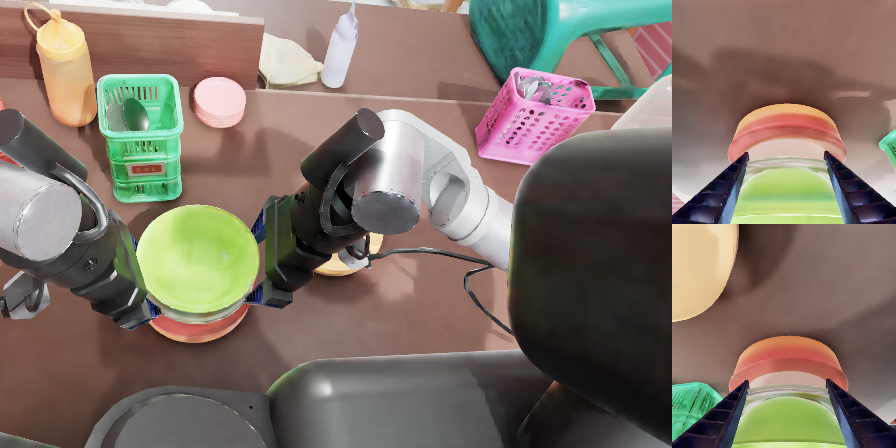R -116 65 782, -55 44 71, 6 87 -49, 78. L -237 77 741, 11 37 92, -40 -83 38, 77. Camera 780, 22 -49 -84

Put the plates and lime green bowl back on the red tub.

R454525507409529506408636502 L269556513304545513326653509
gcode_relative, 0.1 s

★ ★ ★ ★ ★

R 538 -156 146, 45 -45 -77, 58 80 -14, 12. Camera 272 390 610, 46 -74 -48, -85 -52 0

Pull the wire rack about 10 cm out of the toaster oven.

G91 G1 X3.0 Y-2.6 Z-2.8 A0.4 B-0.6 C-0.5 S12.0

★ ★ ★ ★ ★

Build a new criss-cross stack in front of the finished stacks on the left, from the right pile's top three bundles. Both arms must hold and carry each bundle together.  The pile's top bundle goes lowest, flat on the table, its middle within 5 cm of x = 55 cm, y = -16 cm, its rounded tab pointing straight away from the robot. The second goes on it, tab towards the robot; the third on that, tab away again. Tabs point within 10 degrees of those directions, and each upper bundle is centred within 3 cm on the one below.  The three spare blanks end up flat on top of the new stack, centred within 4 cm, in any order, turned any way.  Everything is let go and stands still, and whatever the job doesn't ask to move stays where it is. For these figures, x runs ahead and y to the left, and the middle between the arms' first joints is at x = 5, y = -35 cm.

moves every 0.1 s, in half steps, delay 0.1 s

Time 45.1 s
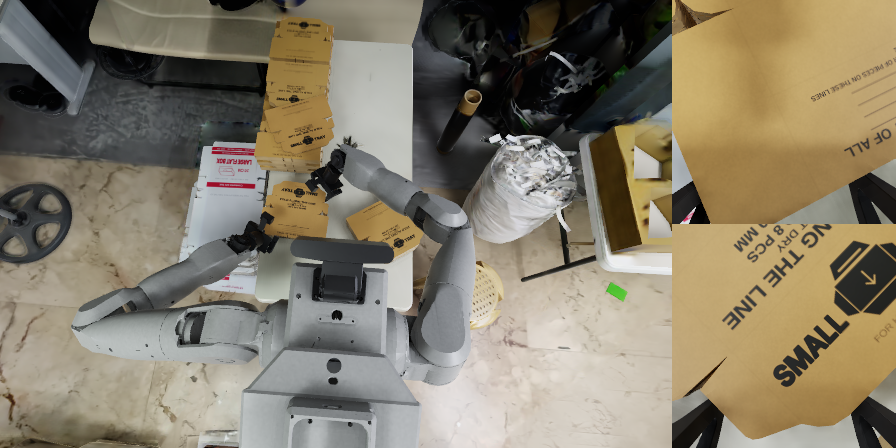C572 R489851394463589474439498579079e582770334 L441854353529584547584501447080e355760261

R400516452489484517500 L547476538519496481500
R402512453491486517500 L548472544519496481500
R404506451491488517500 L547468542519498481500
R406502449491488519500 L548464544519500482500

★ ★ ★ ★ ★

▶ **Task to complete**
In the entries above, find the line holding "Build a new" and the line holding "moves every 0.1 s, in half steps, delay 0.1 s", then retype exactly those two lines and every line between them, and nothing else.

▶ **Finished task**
Build a new criss-cross stack in front of the finished stacks on the left, from the right pile's top three bundles. Both arms must hold and carry each bundle together.  The pile's top bundle goes lowest, flat on the table, its middle within 5 cm of x = 55 cm, y = -16 cm, its rounded tab pointing straight away from the robot. The second goes on it, tab towards the robot; the third on that, tab away again. Tabs point within 10 degrees of those directions, and each upper bundle is centred within 3 cm on the one below.  The three spare blanks end up flat on top of the new stack, centred within 4 cm, in any order, turned any way.  Everything is let go and stands still, and whatever the job doesn't ask to move stays where it is. For these figures, x runs ahead and y to the left, and the middle between the arms' first joints is at x = 5, y = -35 cm.

moves every 0.1 s, in half steps, delay 0.1 s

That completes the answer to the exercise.